And import LSTM Model and Encoder/Decoder schema.

# LSTM model.
from pydbm.rnn.lstm_model import LSTMModel as Encoder
from pydbm.rnn.lstm_model import LSTMModel as Decoder

# Encoder/Decoder
from pydbm.rnn.encoder_decoder_controller import EncoderDecoderController


If you want to build an Attention mechanism as the decoder, import AttentionLSTMModel instead.

from pydbm.rnn.lstmmodel.attention_lstm_model import AttentionLSTMModel as Decoder


Instantiate Encoder.

# Init.
encoder_graph = EncoderGraph()

# Activation function in LSTM.
encoder_graph.observed_activating_function = TanhFunction()
encoder_graph.input_gate_activating_function = LogisticFunction()
encoder_graph.forget_gate_activating_function = LogisticFunction()
encoder_graph.output_gate_activating_function = LogisticFunction()
encoder_graph.hidden_activating_function = TanhFunction()
encoder_graph.output_activating_function = LogisticFunction()

# Initialization strategy.
# This method initialize each weight matrices and biases in Gaussian distribution: np.random.normal(size=hoge) * 0.01.
encoder_graph.create_rnn_cells(
input_neuron_count=observed_arr.shape[-1],
hidden_neuron_count=200,
output_neuron_count=1
)

# Optimizer for Encoder.
encoder_opt_params = EncoderAdam()
encoder_opt_params.weight_limit = 1e+03
encoder_opt_params.dropout_rate = 0.5

encoder = Encoder(
# Delegate graph to LSTMModel.
graph=encoder_graph,
# Refereed maxinum step t in BPTT. If 0, this class referes all past data in BPTT.
bptt_tau=8,
# Size of Test data set. If this value is 0, the validation will not be executed.
test_size_rate=0.3,
# Loss function.
computable_loss=MeanSquaredError(),
# Optimizer.
opt_params=encoder_opt_params,
# Verification function.
verificatable_result=VerificateFunctionApproximation(),
# Tolerance for the optimization.
# When the loss or score is not improving by at least tol
# for two consecutive iterations, convergence is considered
# to be reached and training stops.
tol=0.0
)


Instantiate Decoder.

# Init.
decoder_graph = DecoderGraph()

# Activation function in LSTM.
decoder_graph.observed_activating_function = TanhFunction()
decoder_graph.input_gate_activating_function = LogisticFunction()
decoder_graph.forget_gate_activating_function = LogisticFunction()
decoder_graph.output_gate_activating_function = LogisticFunction()
decoder_graph.hidden_activating_function = TanhFunction()
decoder_graph.output_activating_function = LogisticFunction()
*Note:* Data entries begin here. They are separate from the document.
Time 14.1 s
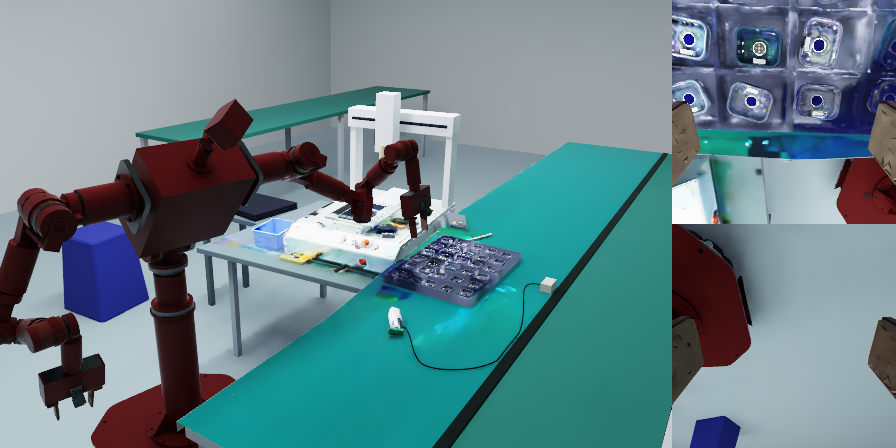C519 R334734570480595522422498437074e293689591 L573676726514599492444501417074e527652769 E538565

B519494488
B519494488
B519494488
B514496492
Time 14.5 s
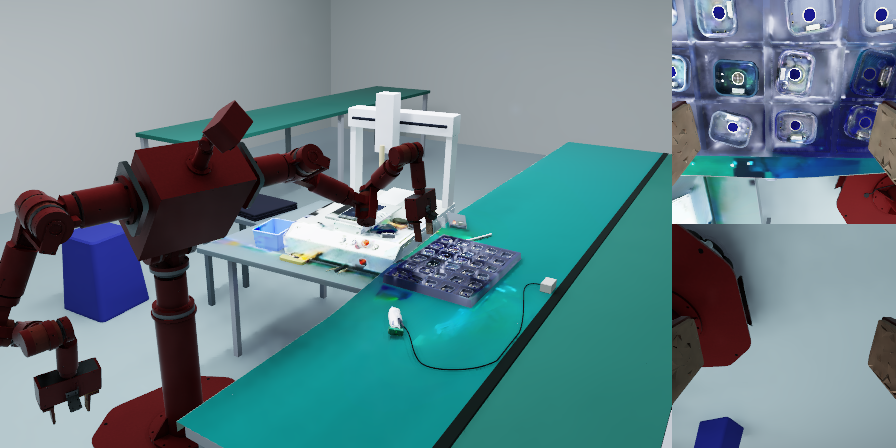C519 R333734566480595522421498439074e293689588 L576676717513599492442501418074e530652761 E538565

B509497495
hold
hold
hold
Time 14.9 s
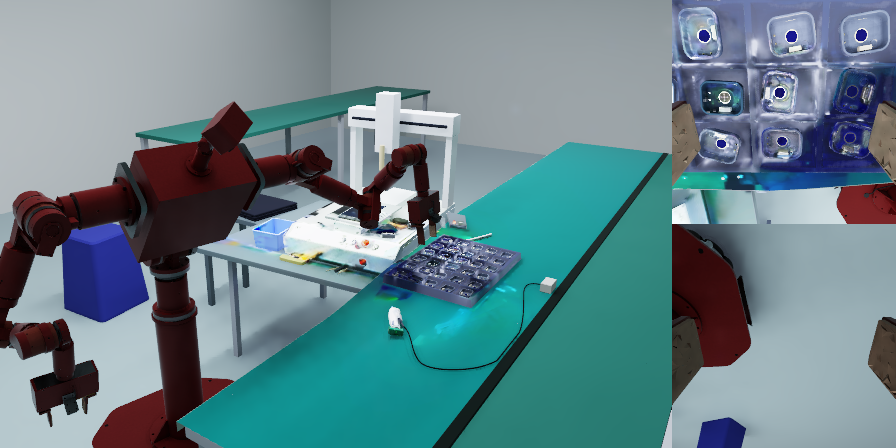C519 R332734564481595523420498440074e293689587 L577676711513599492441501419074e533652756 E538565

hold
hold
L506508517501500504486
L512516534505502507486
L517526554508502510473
# Initialization strategy.
# This method initialize each weight matrices and biases in Gaussian distribution: np.random.normal(size=hoge) * 0.01.
decoder_graph.create_rnn_cells(
input_neuron_count=200,
hidden_neuron_count=200,
output_neuron_count=observed_arr.shape[-1]
)

# Optimizer for Decoder.
decoder_opt_params = DecoderAdam()
decoder_opt_params.weight_limit = 1e+03
decoder_opt_params.dropout_rate = 0.5

decoder = Decoder(
# Delegate graph to LSTMModel.
graph=decoder_graph,
# The length of sequences.
seq_len=8,
# Refereed maxinum step t in BPTT. If 0, this class referes all past data in BPTT.
bptt_tau=8,
# Loss function.
computable_loss=MeanSquaredError(),
# Optimizer.
opt_params=decoder_opt_params,
# Verification function.
verificatable_result=VerificateFunctionApproximation(),
# Tolerance for the optimization.
# When the loss or score is not improving by at least tol
# for two consecutive iterations, convergence is considered
# to be reached and training stops.
tol=0.0
)


Instantiate EncoderDecoderController and delegate encoder and decoder to this object.
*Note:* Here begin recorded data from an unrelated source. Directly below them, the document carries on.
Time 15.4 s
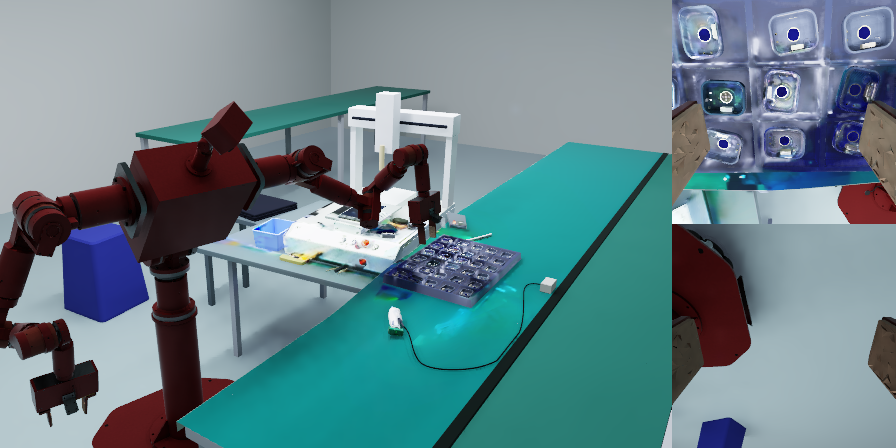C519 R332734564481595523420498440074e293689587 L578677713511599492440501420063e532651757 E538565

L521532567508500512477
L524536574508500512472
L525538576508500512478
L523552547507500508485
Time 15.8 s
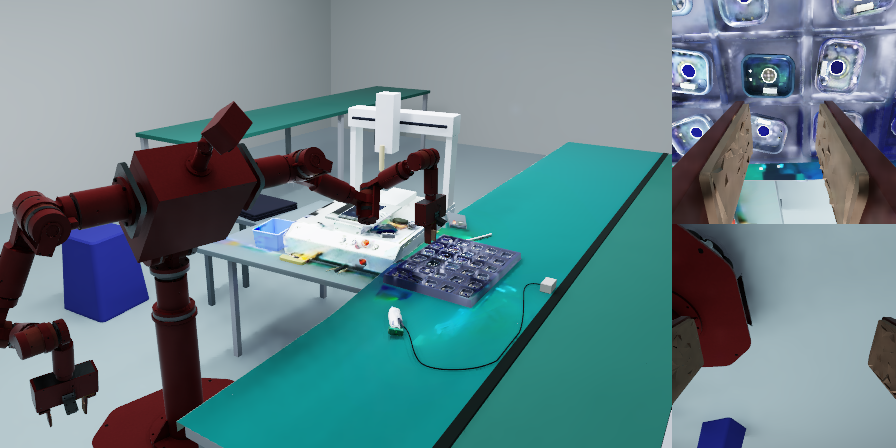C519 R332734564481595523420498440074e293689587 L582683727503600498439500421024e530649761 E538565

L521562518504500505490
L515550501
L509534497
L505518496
encoder_decoder_controller = EncoderDecoderController(
# is-a LSTM model.
encoder=encoder,
# is-a LSTM model.
decoder=decoder,
# The number of epochs in mini-batch training.
epochs=200,
# The batch size.
batch_size=100,
# Learning rate.
learning_rate=1e-05,
# Attenuate the learning_rate by a factor of this value every attenuate_epoch.
learning_attenuate_rate=0.1,
# Attenuate the learning_rate by a factor of learning_attenuate_rate every attenuate_epoch.
attenuate_epoch=50,
# Size of Test data set. If this value is 0, the validation will not be executed.
test_size_rate=0.3,
# Loss function.
computable_loss=MeanSquaredError(),
# Verification function.
verificatable_result=VerificateFunctionApproximation(),
# Tolerance for the optimization.
# When the loss or score is not improving by at least tol
# for two consecutive iterations, convergence is considered
# to be reached and training stops.
tol=0.0
)


If you want to use ConvLSTM as encoder and decoder, instantiate ConvLSTMModel which is-a LSTMModel and is-a ReconstructableModel. See my jupyter notebook for details: demo/demo_conv_lstm.ipynb.

In any case, let’s execute learning after instantiation is complete.

# Learning.
encoder_decoder_controller.learn(observed_arr, observed_arr)
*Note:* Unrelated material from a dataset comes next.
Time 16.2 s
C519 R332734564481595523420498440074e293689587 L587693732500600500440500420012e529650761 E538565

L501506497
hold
If you delegated LSTMModels as encoder and decoder, this method can receive a np.ndarray of observed data points, which is a rank-3 array-like or sparse matrix of shape: (The number of samples, The length of cycle, The number of features), as the first and second argument. If the value of this second argument is not equivalent to the first argument and the shape is (The number of samples, The number of features), in other words, the rank is 2, the function of encoder_decoder_controller corresponds to a kind of Regression model.

On the other hand, if you delegated ConvLSTMModels as encoder and decoder, the rank of matrix is 5. The shape is:(The number of samples, The length of cycle, Channel, Height of images, Width of images).

After learning, the encoder_decoder_controller provides a function of inference method.

# Execute recursive learning.
inferenced_arr = encoder_decoder_controller.inference(test_arr)


The shape of test_arr and inferenced_arr are equivalent to observed_arr. Returned value inferenced_arr is generated by input parameter test_arr and can be considered as a decoded data points based on encoded test_arr.

On the other hand, the encoder_decoder_controller also stores the feature points in hidden layers. To extract this embedded data, call the method as follows.

feature_points_arr = encoder_decoder_controller.get_feature_points()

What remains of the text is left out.